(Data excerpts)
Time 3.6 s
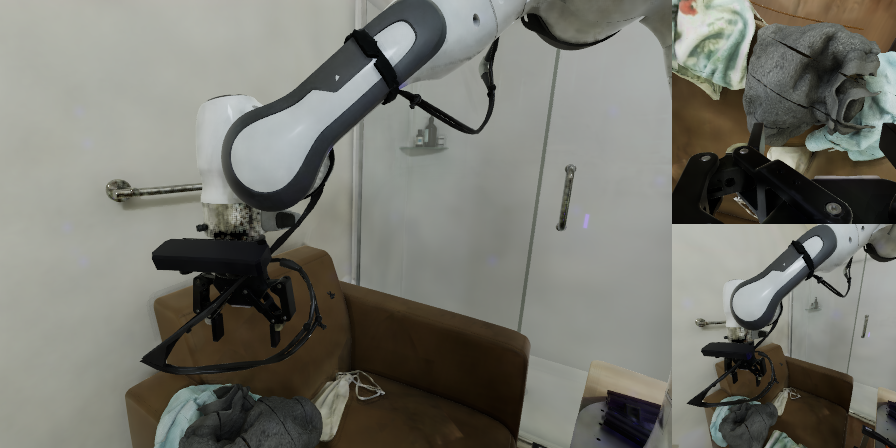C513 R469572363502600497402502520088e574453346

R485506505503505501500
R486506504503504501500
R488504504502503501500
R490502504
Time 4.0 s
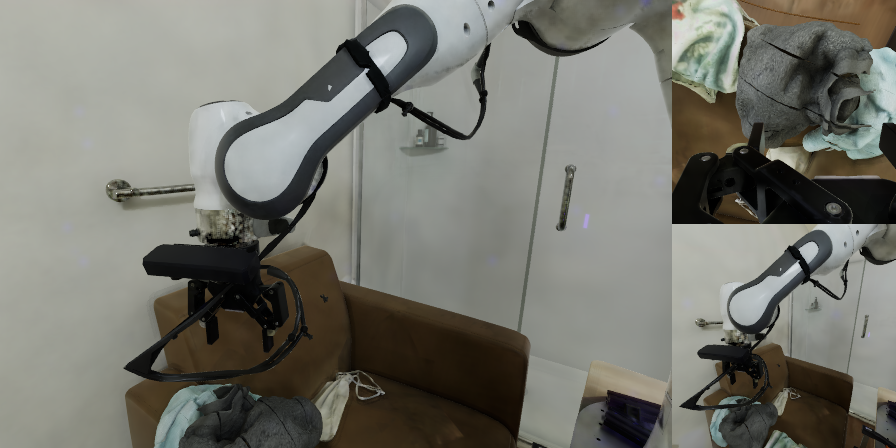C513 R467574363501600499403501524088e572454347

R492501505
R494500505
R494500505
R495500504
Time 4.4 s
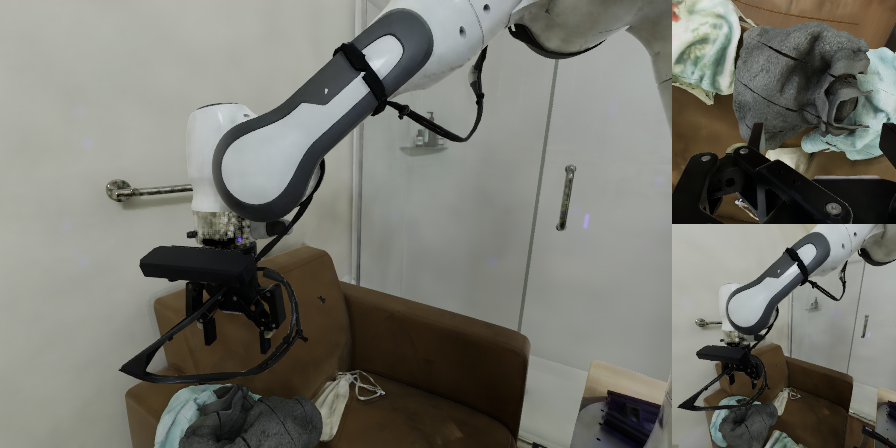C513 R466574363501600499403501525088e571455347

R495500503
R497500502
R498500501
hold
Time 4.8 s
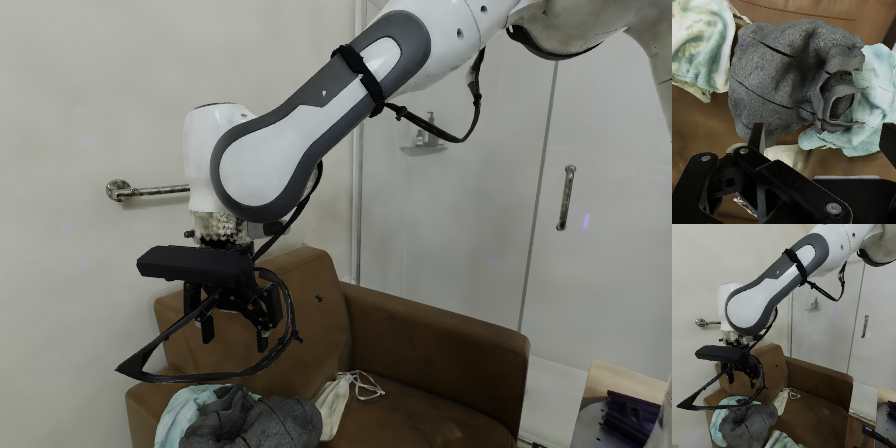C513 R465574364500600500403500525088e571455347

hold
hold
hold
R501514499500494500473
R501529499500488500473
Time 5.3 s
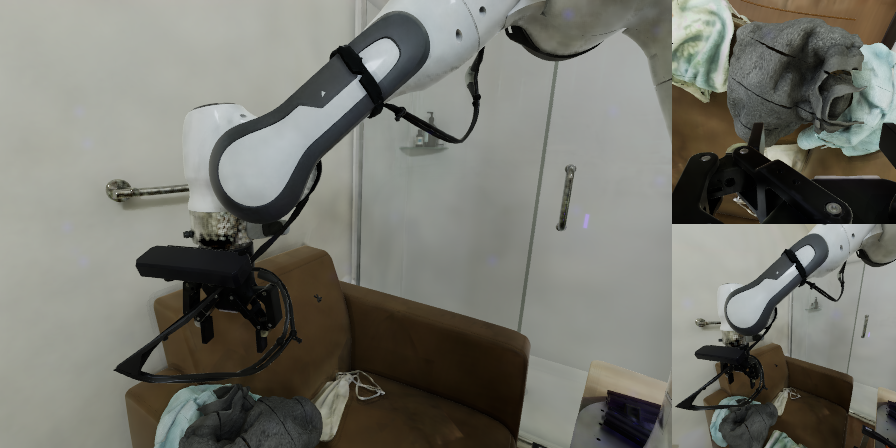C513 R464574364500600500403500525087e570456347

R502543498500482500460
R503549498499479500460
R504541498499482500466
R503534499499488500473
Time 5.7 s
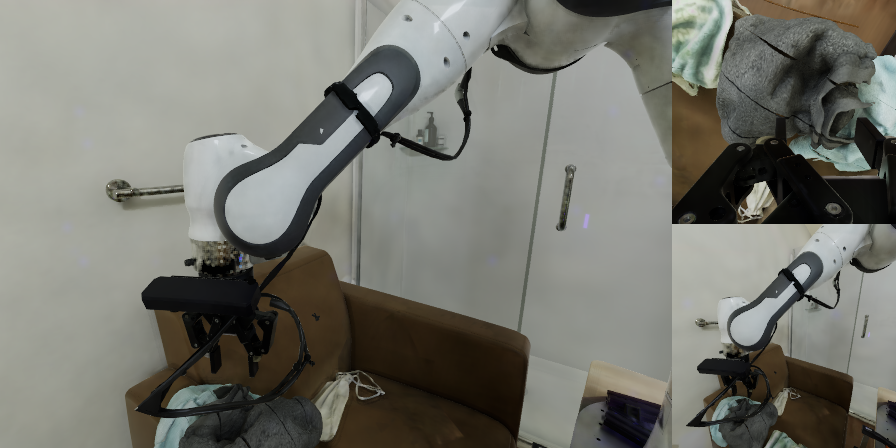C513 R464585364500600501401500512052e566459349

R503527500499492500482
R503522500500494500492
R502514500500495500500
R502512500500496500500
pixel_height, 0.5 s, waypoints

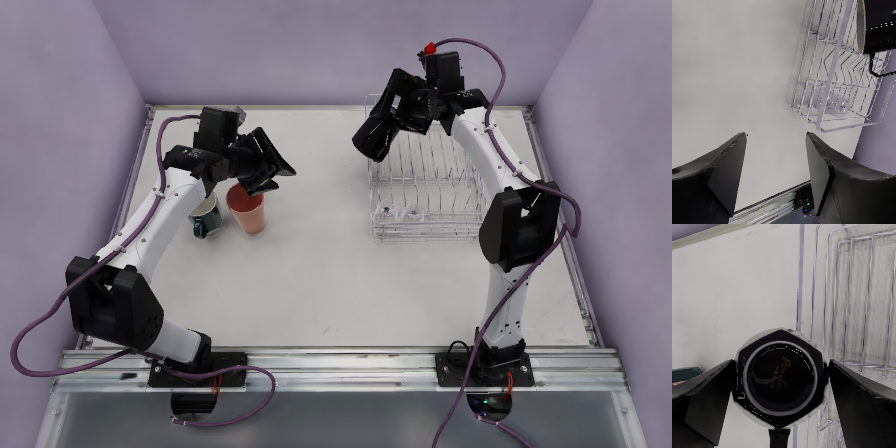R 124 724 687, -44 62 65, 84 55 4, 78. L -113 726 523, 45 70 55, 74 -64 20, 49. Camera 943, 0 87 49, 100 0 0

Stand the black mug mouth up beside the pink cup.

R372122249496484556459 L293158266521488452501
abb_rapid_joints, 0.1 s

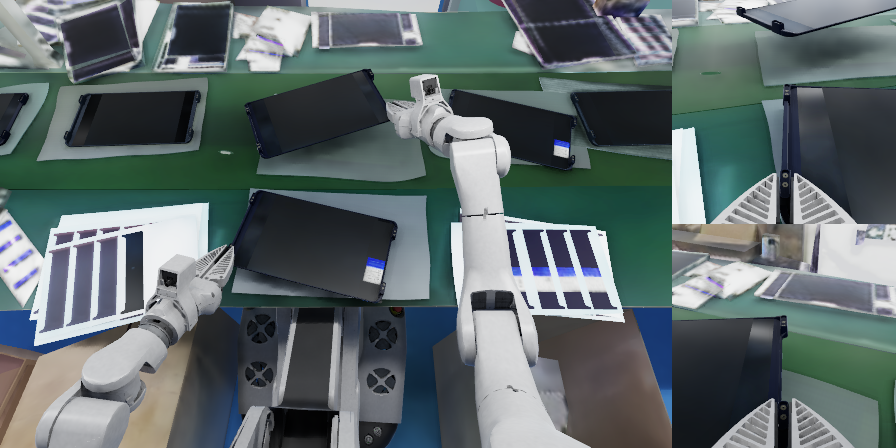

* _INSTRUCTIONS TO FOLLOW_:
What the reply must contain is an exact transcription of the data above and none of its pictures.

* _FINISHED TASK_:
Time 3.6 s
C513 R469572363502600497402502520088e574453346

R485506505503505501500
R486506504503504501500
R488504504502503501500
R490502504
Time 4.0 s
C513 R467574363501600499403501524088e572454347

R492501505
R494500505
R494500505
R495500504
Time 4.4 s
C513 R466574363501600499403501525088e571455347

R495500503
R497500502
R498500501
hold
Time 4.8 s
C513 R465574364500600500403500525088e571455347

hold
hold
hold
R501514499500494500473
R501529499500488500473
Time 5.3 s
C513 R464574364500600500403500525087e570456347

R502543498500482500460
R503549498499479500460
R504541498499482500466
R503534499499488500473
Time 5.7 s
C513 R464585364500600501401500512052e566459349

R503527500499492500482
R503522500500494500492
R502514500500495500500
R502512500500496500500
pixel_height, 0.5 s, waypoints

R 124 724 687, -44 62 65, 84 55 4, 78. L -113 726 523, 45 70 55, 74 -64 20, 49. Camera 943, 0 87 49, 100 0 0

Stand the black mug mouth up beside the pink cup.

R372122249496484556459 L293158266521488452501
abb_rapid_joints, 0.1 s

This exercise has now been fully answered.